At call time, self.get_param(name) dispatches:
mode = "model"(default) + prior is set ⇒numpyro.sample(name, prior)— same as Pattern 2.mode = "model"+ no prior ⇒numpyro.param(name, init, constraint=...)— a learnable constant.mode = "guide"+ autoguide="delta"⇒numpyro.param(name, init, constraint=...)— point estimate.mode = "guide"+ autoguide="normal"⇒ mean-field guide $q(\theta) = T(\mathcal{N}(\mu_\theta, \sigma_\theta^2))$ where $T$ is the constraint's bijector — guide draws always land in the prior's support.
This is the pattern every shipped pyrox.gp kernel uses. Reading RBF is a five-line affair:
class RBF(_ParameterizedKernel):
pyrox_name: str = "RBF"
init_variance: float = 1.0
init_lengthscale: float = 1.0
def setup(self) -> None:
self.register_param("variance", jnp.asarray(self.init_variance),
constraint=dist.constraints.positive)
self.register_param("lengthscale", jnp.asarray(self.init_lengthscale),
constraint=dist.constraints.positive)
@pyrox_method
def __call__(self, X1, X2):
return rbf_kernel(X1, X2, self.get_param("variance"),
self.get_param("lengthscale"))
The user attaches priors and chooses guide types from the outside:
k = RBF()
k.set_prior("variance", dist.LogNormal(0.0, 1.0))
k.set_prior("lengthscale", dist.LogNormal(0.0, 1.0))
# default autoguide is delta (i.e. MAP); switch with k.autoguide("variance", "normal")
This is the level of abstraction the rest of the notebook is written at. Models 1-5 mirror their pattern 1/2 counterparts — same architectures, same data, same priors — but rewritten so every parameter is registered up front. Model 6 throws out the approximation and just calls pyrox.gp.GPPrior + ConditionedGP.
Setup¶
Detect Colab and install pyrox[colab] (transitive: numpyro, equinox, einops, matplotlib, watermark).
import subprocess
import sys
try:
import google.colab # noqa: F401
IN_COLAB = True
except ImportError:
IN_COLAB = False
if IN_COLAB:
subprocess.run(
[
sys.executable,
"-m",
"pip",
"install",
"-q",
"pyrox[colab] @ git+https://github.com/jejjohnson/pyrox@main",
],
check=True,
)
import warnings
warnings.filterwarnings("ignore", message=r".*IProgress.*")
import equinox as eqx
import jax
import jax.numpy as jnp
import jax.random as jr
import matplotlib.pyplot as plt
import numpyro
import numpyro.distributions as dist
import numpyro.handlers as handlers
from einops import einsum
from numpyro.infer import MCMC, NUTS, SVI, Predictive, Trace_ELBO
from numpyro.infer.autoguide import AutoDelta, AutoNormal
from numpyro.optim import Adam
from pyrox._core import Parameterized, pyrox_method
from pyrox.gp import RBF, GPPrior, gp_factor
jax.config.update("jax_enable_x64", True)
import importlib.util
try:
from IPython import get_ipython
ipython = get_ipython()
except ImportError:
ipython = None
if ipython is not None and importlib.util.find_spec("watermark") is not None:
ipython.run_line_magic("load_ext", "watermark")
ipython.run_line_magic(
"watermark",
"-v -m -p jax,equinox,numpyro,einops,gaussx,pyrox,matplotlib",
)
else:
print("watermark extension not installed; skipping reproducibility readout.")

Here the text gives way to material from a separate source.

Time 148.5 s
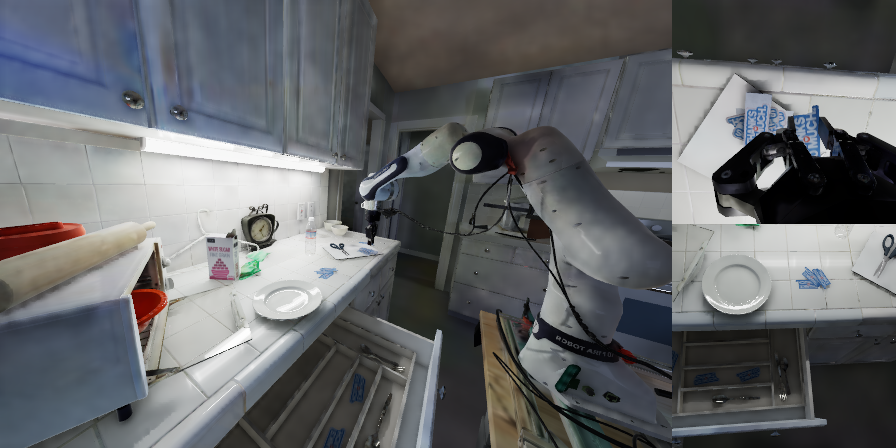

Python implementation: CPython Python version : 3.13.5 IPython version : 9.10.0 jax : 0.9.2 equinox : 0.13.6 numpyro : 0.20.1 einops : 0.8.2 gaussx : 0.0.10 pyrox : 0.0.5 matplotlib: 3.10.8 Compiler : GCC 11.2.0 OS : Linux Release : 6.8.0-1044-azure Machine : x86_64 Processor : x86_64 CPU cores : 16 Architecture: 64bit
Toy dataset¶
Identical to Patterns 1 and 2 (same RNG seed): noisy sinc, 100 training points in $[-10, 10]$, dense test grid in the same range. R²s are directly comparable across the three notebooks.
key = jr.PRNGKey(666)
k_data, *k_models = jr.split(key, 16)
def latent(x):
return jnp.sinc(x / jnp.pi)
k1, k2 = jr.split(k_data)
x_train = jr.uniform(k1, (100,), minval=-10.0, maxval=10.0)
y_train = latent(x_train) + 0.05 * jr.normal(k2, (100,))
x_test = jnp.linspace(-10.0, 10.0, 400)
y_test = latent(x_test)
def r2(y_true, y_pred):
ss_res = jnp.sum((y_true - y_pred) ** 2)
ss_tot = jnp.sum((y_true - y_true.mean()) ** 2)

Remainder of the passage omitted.